Earthman’s song Act of Love shouts out, once again, to Gandhi and his struggle against the English empire.  As with singing classic songs, it’s a reasonable move, but a safe one unlikely to invoke much fresh inspiration (at least Lanny is making original music).  Combined with the fact that the climate movement is fond of asking what future generations will think of us, it’s strange that historical figures like Gandhi are evoked more often than the current struggle against the American empire, of which the climate justice movement certainly needs to be a part.  In direct opposition to our objectives, the point of empire is to snatch and secure resources for use. This goal was openly stated by one of the least hawkish modern presidents in the Carter Doctrine.  There is no other reason to have over 800 bases in 80 countries, and troops or military personnel in 160.   The military is also one of the world’s largest climate criminals, and its technology cannot be reformed.  U.S. fighter jets that use thousands of gallons of jet fuel per hour and around a quarter of the global total will never be made eco-friendly.  
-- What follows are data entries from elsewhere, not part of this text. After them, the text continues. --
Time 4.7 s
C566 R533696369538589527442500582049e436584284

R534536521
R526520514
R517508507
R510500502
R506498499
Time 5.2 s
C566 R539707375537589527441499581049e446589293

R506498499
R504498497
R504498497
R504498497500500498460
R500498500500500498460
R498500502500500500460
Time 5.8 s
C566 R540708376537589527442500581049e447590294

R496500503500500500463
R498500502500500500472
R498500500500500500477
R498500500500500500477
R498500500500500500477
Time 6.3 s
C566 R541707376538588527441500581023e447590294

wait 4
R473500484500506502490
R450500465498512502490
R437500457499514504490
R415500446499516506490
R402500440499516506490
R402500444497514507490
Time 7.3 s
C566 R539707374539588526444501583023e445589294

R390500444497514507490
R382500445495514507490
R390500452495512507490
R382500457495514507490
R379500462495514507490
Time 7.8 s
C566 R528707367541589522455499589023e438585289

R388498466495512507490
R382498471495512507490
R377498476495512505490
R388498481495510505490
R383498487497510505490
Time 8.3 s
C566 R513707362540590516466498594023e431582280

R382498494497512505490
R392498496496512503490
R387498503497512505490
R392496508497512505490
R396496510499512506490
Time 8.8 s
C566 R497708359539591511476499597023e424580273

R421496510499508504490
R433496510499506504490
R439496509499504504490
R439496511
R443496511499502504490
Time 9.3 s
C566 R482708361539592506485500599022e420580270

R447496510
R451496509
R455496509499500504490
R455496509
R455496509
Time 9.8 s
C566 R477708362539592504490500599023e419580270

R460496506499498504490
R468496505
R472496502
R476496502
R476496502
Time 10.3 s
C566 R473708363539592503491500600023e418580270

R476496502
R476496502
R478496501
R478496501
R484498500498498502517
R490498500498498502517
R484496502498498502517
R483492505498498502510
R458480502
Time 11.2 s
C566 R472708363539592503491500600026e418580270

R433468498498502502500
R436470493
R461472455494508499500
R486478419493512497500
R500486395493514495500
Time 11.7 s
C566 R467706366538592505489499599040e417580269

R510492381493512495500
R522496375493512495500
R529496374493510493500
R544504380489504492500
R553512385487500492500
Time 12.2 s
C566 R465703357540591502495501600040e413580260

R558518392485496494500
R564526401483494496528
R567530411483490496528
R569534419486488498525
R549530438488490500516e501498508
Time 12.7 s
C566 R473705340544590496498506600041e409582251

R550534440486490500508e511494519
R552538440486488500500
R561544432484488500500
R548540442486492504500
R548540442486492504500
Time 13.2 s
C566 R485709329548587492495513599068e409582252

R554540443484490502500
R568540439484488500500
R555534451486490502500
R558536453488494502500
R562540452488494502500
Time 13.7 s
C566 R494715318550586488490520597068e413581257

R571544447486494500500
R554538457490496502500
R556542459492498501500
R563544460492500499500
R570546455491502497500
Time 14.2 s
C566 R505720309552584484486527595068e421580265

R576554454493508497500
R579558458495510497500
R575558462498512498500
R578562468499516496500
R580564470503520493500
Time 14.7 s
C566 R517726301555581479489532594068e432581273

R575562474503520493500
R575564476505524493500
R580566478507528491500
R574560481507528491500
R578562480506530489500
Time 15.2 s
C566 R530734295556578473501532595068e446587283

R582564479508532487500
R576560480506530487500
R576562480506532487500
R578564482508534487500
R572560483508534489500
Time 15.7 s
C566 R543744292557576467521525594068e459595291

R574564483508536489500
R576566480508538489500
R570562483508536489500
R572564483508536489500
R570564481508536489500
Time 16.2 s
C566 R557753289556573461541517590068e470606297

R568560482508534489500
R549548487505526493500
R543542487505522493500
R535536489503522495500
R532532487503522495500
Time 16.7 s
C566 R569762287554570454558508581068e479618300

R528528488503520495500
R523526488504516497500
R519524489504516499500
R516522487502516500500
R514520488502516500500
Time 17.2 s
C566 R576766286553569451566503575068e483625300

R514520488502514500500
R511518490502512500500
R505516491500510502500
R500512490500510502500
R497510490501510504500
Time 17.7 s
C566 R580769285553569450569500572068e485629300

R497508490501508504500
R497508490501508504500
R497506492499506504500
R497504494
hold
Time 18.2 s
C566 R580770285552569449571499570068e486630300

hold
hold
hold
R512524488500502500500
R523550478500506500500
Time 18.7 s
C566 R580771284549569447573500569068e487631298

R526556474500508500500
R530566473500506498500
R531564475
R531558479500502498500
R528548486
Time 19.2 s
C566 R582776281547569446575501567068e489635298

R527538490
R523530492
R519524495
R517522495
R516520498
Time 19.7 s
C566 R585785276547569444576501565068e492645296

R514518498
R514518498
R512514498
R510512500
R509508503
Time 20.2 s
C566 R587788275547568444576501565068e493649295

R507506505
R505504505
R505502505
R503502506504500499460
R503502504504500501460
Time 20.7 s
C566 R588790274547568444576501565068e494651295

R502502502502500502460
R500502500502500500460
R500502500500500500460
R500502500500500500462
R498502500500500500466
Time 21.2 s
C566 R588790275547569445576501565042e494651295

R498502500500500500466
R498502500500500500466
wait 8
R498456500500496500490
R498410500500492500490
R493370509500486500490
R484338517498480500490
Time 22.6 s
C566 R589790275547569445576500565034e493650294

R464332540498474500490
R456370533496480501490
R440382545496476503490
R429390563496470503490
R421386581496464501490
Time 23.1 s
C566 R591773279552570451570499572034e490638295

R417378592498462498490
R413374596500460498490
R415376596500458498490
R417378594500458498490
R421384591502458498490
In Guam - a U.S. colony located between Japan and Indonesia - we can see both of these forces at play.  The military is currently planning to build a live firing range that could poison Guam’s main aquifer, harm local endangered species, and disturb historic indigenous sites, not to mention further provoke potential competitors for resources in this region, far away from U.S. national territory.  One speaker today does point out that the vast cost of this military spending could be deployed in the domestic low-carbon economy, reducing the desire for fossil fuel interventions, and this is a good point. But unless we challenge the notion of empire itself, the jets will still be deployed to secure the materials for our solar panels and smart homes.  Inspiration from the past is all well and good, but without making the obvious parallels to similar power structures that must be confronted in the present it rings hollow. And we want to rise up ringing!

To reiterate, I’m not trying to rain on anyone’s parade (though a little rain would have been welcome) and am sure many participants are aware of this information in general.  I am glad to have been involved and happy that it happened -- I would not have considered compiling these thoughts had the event not sparked them, and I hope that they will be issues worth considering as the movement, you know, moves forward and plans new actions.  In defense also of the organisers and participants, it is, again, hard to act or even think on a particularly deep level when your brain is being fried like an egg inside your skull.  The relaxed delivery of the music of Earthman Lanny transitions into a short meditation event to close things out here in Williams Park, extremely welcome after a physical sun beating.  Rise up and go outside while you still can.